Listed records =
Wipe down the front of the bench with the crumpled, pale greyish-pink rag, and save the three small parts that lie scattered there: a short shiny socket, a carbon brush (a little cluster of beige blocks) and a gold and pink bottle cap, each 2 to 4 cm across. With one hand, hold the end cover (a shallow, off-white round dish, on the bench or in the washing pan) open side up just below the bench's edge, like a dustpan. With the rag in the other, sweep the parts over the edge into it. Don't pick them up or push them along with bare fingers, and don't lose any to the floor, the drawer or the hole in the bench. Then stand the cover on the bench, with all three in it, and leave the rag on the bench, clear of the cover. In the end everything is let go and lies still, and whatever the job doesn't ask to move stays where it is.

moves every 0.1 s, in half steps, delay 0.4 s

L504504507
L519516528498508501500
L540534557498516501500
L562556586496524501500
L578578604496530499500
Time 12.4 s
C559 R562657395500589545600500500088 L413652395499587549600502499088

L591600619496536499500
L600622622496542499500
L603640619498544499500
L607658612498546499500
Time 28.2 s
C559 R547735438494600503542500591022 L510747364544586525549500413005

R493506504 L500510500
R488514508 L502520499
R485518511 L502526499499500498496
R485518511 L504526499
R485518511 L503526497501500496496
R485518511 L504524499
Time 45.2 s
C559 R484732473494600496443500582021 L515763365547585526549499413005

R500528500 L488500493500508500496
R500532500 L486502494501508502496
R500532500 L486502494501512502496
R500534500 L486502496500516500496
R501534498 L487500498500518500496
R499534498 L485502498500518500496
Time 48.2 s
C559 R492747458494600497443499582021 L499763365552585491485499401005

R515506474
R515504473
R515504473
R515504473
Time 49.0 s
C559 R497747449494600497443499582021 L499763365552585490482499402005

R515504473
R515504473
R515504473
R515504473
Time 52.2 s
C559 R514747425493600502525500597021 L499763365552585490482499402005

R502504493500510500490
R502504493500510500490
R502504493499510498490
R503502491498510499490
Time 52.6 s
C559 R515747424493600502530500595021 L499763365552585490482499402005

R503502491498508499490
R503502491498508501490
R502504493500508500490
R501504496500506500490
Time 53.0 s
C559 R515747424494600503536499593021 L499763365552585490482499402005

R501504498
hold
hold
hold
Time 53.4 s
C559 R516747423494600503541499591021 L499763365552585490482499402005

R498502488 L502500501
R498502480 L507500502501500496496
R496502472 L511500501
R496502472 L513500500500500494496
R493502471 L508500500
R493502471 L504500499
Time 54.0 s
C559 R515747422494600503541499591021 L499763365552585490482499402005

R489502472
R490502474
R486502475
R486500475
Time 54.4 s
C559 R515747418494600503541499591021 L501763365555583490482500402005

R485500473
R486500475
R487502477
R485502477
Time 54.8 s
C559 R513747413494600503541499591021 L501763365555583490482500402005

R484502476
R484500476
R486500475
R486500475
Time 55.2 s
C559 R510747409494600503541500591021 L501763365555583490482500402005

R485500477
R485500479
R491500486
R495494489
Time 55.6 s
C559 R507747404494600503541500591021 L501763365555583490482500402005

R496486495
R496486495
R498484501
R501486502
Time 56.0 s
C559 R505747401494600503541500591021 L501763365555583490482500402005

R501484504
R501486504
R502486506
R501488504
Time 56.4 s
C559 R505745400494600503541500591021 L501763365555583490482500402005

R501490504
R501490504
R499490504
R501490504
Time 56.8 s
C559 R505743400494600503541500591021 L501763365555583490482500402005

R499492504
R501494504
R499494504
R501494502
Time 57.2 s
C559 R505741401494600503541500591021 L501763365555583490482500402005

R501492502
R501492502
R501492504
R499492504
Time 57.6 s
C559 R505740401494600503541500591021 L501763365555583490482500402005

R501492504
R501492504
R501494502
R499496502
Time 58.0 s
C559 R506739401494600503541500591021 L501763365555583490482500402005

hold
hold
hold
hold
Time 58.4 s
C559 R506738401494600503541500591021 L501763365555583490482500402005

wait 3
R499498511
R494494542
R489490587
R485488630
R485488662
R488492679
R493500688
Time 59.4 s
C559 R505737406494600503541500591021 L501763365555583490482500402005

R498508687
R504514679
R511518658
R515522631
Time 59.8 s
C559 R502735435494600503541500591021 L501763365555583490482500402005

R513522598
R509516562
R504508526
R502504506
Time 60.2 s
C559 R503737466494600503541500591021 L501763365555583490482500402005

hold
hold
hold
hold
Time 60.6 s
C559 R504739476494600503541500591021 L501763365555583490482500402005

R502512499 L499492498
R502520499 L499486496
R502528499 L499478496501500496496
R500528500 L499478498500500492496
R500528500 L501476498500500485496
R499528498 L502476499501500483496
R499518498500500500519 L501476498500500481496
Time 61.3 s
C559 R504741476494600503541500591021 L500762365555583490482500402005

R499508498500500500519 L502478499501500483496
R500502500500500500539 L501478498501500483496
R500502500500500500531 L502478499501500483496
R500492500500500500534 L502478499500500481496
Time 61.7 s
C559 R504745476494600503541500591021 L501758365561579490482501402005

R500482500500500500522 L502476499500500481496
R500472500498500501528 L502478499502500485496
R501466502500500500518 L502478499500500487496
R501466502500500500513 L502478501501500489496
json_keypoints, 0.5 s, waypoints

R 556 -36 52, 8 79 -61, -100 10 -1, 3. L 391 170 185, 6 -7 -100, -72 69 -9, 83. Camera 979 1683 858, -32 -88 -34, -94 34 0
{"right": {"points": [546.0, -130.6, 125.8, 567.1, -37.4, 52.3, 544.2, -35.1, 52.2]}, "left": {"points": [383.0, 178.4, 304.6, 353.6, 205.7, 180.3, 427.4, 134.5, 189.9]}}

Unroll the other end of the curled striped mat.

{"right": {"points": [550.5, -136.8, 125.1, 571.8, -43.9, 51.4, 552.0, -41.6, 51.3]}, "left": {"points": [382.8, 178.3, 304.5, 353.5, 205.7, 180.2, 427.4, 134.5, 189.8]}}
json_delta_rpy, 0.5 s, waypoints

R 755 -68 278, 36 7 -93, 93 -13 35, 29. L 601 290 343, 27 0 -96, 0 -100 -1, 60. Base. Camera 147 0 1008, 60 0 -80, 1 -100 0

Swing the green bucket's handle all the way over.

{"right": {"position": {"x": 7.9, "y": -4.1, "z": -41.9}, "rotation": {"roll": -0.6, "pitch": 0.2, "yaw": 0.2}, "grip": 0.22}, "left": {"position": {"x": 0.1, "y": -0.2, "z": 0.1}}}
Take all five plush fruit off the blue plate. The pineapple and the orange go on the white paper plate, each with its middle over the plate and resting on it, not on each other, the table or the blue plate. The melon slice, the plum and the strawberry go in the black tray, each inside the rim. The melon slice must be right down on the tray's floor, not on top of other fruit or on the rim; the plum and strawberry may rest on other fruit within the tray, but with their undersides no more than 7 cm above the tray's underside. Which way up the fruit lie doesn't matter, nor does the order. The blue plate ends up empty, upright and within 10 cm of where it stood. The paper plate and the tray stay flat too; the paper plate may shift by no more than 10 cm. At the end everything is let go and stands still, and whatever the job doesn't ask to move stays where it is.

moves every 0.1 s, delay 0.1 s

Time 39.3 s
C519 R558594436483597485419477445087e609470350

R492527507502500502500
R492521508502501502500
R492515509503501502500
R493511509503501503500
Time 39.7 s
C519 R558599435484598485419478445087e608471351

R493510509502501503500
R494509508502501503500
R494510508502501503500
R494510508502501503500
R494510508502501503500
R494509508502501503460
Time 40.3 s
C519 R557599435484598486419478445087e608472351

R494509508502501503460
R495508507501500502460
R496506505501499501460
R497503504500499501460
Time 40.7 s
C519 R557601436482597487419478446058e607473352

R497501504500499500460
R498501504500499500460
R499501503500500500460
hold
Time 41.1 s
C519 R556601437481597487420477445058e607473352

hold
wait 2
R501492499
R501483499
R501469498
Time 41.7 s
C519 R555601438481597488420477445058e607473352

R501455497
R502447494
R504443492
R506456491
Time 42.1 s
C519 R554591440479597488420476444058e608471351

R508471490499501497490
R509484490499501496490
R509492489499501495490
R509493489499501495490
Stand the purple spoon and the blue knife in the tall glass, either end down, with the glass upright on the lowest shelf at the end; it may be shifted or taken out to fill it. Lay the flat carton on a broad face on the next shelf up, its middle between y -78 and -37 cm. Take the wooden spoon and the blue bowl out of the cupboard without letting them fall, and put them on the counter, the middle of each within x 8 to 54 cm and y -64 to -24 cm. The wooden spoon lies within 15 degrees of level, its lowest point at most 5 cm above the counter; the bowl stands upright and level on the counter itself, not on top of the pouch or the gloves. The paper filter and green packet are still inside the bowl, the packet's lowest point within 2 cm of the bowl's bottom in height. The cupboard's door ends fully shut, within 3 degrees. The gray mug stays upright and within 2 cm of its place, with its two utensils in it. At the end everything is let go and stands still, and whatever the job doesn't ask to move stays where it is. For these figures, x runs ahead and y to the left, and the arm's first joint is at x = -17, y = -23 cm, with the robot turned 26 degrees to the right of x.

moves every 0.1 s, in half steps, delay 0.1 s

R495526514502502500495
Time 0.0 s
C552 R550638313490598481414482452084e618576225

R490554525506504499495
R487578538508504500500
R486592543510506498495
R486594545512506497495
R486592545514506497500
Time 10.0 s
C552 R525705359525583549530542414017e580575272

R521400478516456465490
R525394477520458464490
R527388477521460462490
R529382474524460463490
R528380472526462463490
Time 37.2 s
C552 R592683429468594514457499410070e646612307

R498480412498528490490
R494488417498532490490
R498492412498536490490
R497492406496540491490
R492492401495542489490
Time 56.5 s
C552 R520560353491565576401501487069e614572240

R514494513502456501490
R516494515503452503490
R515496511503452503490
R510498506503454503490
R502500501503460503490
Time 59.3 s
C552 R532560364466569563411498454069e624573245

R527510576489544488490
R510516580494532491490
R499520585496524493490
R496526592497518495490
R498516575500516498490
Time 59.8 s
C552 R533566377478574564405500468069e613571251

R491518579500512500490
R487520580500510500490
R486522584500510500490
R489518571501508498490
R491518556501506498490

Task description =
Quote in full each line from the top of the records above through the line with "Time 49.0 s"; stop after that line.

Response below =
Wipe down the front of the bench with the crumpled, pale greyish-pink rag, and save the three small parts that lie scattered there: a short shiny socket, a carbon brush (a little cluster of beige blocks) and a gold and pink bottle cap, each 2 to 4 cm across. With one hand, hold the end cover (a shallow, off-white round dish, on the bench or in the washing pan) open side up just below the bench's edge, like a dustpan. With the rag in the other, sweep the parts over the edge into it. Don't pick them up or push them along with bare fingers, and don't lose any to the floor, the drawer or the hole in the bench. Then stand the cover on the bench, with all three in it, and leave the rag on the bench, clear of the cover. In the end everything is let go and lies still, and whatever the job doesn't ask to move stays where it is.

moves every 0.1 s, in half steps, delay 0.4 s

L504504507
L519516528498508501500
L540534557498516501500
L562556586496524501500
L578578604496530499500
Time 12.4 s
C559 R562657395500589545600500500088 L413652395499587549600502499088

L591600619496536499500
L600622622496542499500
L603640619498544499500
L607658612498546499500
Time 28.2 s
C559 R547735438494600503542500591022 L510747364544586525549500413005

R493506504 L500510500
R488514508 L502520499
R485518511 L502526499499500498496
R485518511 L504526499
R485518511 L503526497501500496496
R485518511 L504524499
Time 45.2 s
C559 R484732473494600496443500582021 L515763365547585526549499413005

R500528500 L488500493500508500496
R500532500 L486502494501508502496
R500532500 L486502494501512502496
R500534500 L486502496500516500496
R501534498 L487500498500518500496
R499534498 L485502498500518500496
Time 48.2 s
C559 R492747458494600497443499582021 L499763365552585491485499401005

R515506474
R515504473
R515504473
R515504473
Time 49.0 s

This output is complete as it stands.